Magnonic band spectrum of spin waves in an elliptical helix.

We show that the spin-wave spectrum in an elliptical helix has a band character. The size of the first band gap calculated using the perturbation theory is shown to scale as square root of the eccentricity. Curved magnonic waveguides of the kind considered here could be used as structural elements of future three-dimensional magnonic architectures.

Introduction

The relation between topology and other properties of space forms one of the key aspects in our understanding of nature, including the remarkable connection between the curvature of space and the strength of gravitational field [1]. In particular, it has been shown that curvature plays an important role in physics of low-dimensional systems, where it can be used to alter their electronic and magnetic properties [2-10]. In the context of magnonics (the study of spin waves) and magnonic devices, major research efforts have been devoted to investigation of spin waves [11,12] in curved (or otherwise shaped) magnonic waveguides [13-25]—ubiquitous elements of any magnonic logic architecture [26]—and more generally in non-uniform magnetic configurations [27-38]. The growing variety of proposed magnonic devices and architectures [39-44] ([45] and references therein) [46-48] requires that the nature and diversity of mechanisms of scattering of spin waves in topologically complex magnetic media and graded magnonic landscapes [49-54] be properly understood.

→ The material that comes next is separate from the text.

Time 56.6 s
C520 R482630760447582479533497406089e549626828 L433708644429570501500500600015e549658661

The degree to which spin waves are scattered from a waveguide's bends and the nature of the scattering depends on the character of the spin waves, which in turn depends on the cross-sectional dimensions of the waveguide and the spin-wave frequency and wavelength. The early reports of Bance et al. [13] and Dvornik et al. [17] suggested minimal scattering of magnetostatic and dipole exchange spin waves from magnonic waveguide bends, which was in contrast to experimental observations of Clausen et al. [14] who reported transformation of spin-wave modes propagating along twisted waveguides. The latter experimental results found exhaustive theoretical support in works of Xing et al. [18,24], who have offered more detailed numerical simulations of spin wave propagation though bent magnonic waveguides, as compared to [13] and [17]. The role of the applied magnetic field and the internal magnetic field profile was revealed by Sadovnikov et al. [55]. Yet, we are still to see a rigorous theory (either analytical or numerical, e.g. based on the procedure devised for monomode waveguides in [43]) of the spin-wave scattering in multimode magnonic waveguides with curved regions. Recently, the spin-wave mode transformation was also observed in T-junctions of magnonic waveguides [56], while the relevance of the graded magnonic index to the spin-wave beam propagation in networks of magnonic waveguides was highlighted in [25].

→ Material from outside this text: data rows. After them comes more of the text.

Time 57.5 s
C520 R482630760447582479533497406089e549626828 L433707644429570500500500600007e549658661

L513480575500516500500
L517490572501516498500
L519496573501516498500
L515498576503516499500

For exchange spin waves, mostly monomode magnonic waveguides have been considered. No scattering from bends was accounted for (e.g. [57] and references therein), while Tkachenko et al. discovered a special kind of geometrical magnetic anisotropy originating from the exchange interaction in curved magnetic nanowires of infinitely small thickness [6,7]. This anisotropy leads to scattering of exchange spin waves from nanowire bends, while a periodic alternation of straight and curved nanowire sections results in formation of a magnonic band spectrum [6,7]. The theory was put on a more rigorous theoretical footing, with a proper account of the effects associated with torsion, by Sheka et al. [8,9], while a numerical evidence of the curvature-induced modulation of the exchange field in curved multimode magnonic waveguides was reported in [18].

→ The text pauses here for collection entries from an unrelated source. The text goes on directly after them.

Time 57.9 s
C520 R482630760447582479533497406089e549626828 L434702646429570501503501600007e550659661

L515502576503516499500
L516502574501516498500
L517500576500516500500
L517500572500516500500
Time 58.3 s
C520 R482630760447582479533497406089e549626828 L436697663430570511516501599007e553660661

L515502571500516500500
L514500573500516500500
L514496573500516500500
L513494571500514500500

Here, we develop a continuous medium theory of the dispersion of exchange spin waves in an ultrathin magnetic nanowire wound so as to form an elliptical helix (figure 1) with an infinitely small pitch. In contrast to a circular helix, the curvature of the elliptical helix is periodically modulated, which in turn modulates the geometrical anisotropy from [6,7]. Using the perturbation theory (similar e.g. to [58]), we show that this modulation leads to a band spectrum for propagating exchange spin waves, with the elliptical helix thereby forming a special kind of a magnonic crystal [59].

Figure 1.

Geometry of the problem and coordinate axes systems used are shown.

Basic equations

Let us introduce orthogonal curvilinear coordinates of an elliptical cylinder with axes defined by the basis unit vectors σ, τ, z and coordinates σ (), τ (), z (figure 1). The magnetic helix is formed by winding a wire around an (imaginary) elliptical cylinder with fixed values of σ and parameter c, such that cσ and 2c are equal to the long half-axis and the distance between the foci of the cylinder's elliptical cross-section. We assume the pitch of the helix to be negligible compared to both cσ and 2c. The turns of the helix are orthogonal to the cylinder's axis. The wire diameter is assumed to be much smaller than the pitch of the helix, so that any interaction between neighbouring turns of the helix could be excluded. The Cartesian coordinates x, y, z are expressed in terms of σ, τ, z as

To describe dynamics of the magnetization in the helix, we will use the Landau–Lifshitz equation [11,12] where β is the uniaxial anisotropy constant, α is the exchange constant, and g is the gyromagnetic ratio. There is no external magnetic field applied to the helix. The easy magnetization axis is always directed along the nanowire axis, which coincides with τ. Indeed, as shown in [9,60,61], the angle of inclination of the magnetization from the wire direction is proportional to the wire torsion, provided the radius of curvature is greater than the exchange length, which is the case here. The torsion scales with the helix pitch and is therefore approximately equal to zero under our assumptions. Our calculations are performed in the exchange approximation, i.e. neglecting magnetostatic energy (except perhaps its part that could be accounted for within the uniaxial anisotropy constant β). This is justified for spin waves with wavelength of the order of the exchange length, which is also the length scale at which the exchange-driven geometrical anisotropy from [6,7] becomes important.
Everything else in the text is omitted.